Taken as a once-daily tablet, DCCR works by blocking the release of two appetite-stimulating proteins in the brain — neuropeptide Y and agouti-related protein — that are believed to drive hyperphagia, or insatiable hunger, the hallmark symptom of PWS.

In a previous open-label Phase 1/2 trial (NCT02034071), DCCR was shown to result in early and sustained drops in hyperphagia, body fat loss, and fewer aggressive and violent behaviors in PWS patients, compared with a placebo.

However, top-line data from DESTINY PWS (NCT03440814), which involved 127 PWS patients, 4 and older, showed that the therapy was not superior to a placebo at easing hyperphagia — failing the study’s main goal.

An analysis of pre-COVID-19 pandemic trial data revealed significant reductions in hyperphagia and behavioral symptoms, as well as improvements in communication and social interactions, with DDCR relative to a placebo.

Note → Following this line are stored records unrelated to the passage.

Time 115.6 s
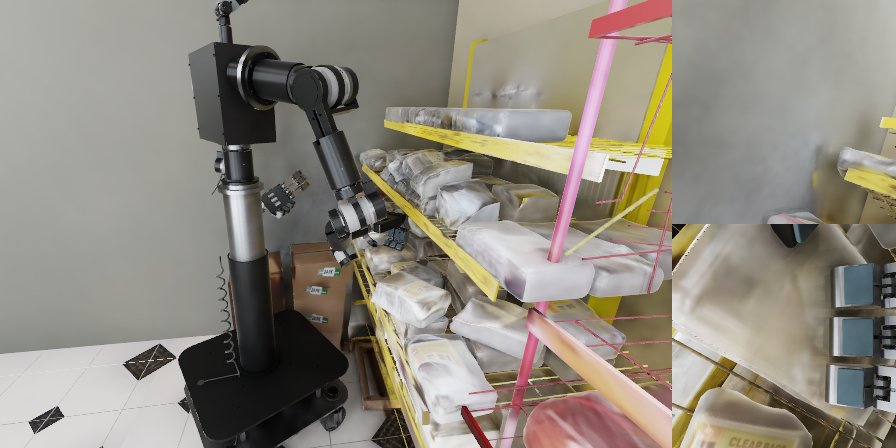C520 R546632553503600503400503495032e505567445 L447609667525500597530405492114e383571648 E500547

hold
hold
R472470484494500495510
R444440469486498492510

This suggested that the pandemic greatly influenced the trial’s top-line results, which prompted PWS advocacy organizations to ask the FDA to reconsider its prior request for a new trial to support any future application seeking DCCR’s approval for PWS.

In July, the agency agreed to review additional data from DESTINY PWS and its extension study, as well as comparisons with natural history sources, to determine whether they proved sufficient to support a regulatory application.

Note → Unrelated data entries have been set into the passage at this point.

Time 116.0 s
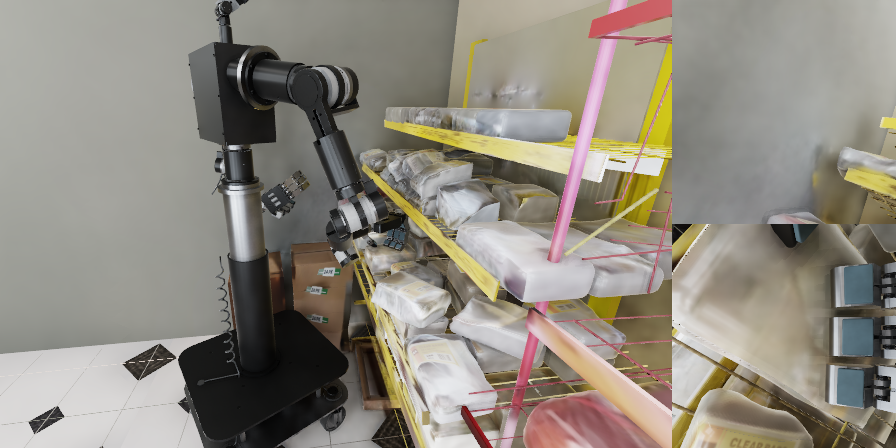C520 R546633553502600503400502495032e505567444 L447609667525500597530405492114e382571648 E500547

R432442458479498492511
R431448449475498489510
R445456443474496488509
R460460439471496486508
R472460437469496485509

C602, which enrolled 115 patients who completed DESTINY PWS, was designed to assess DDCR’s one-year safety and effectiveness. All participants are receiving the experimental therapy for up to three years.

Top-line, one-year data, showed that the therapy significantly lessened hyperphagia and behavioral symptoms, while significantly improving body composition (with greater lean body mass) and the hormonal and metabolic profiles of PWS patients. Such benefits were detected as early as 13 weeks (about three months).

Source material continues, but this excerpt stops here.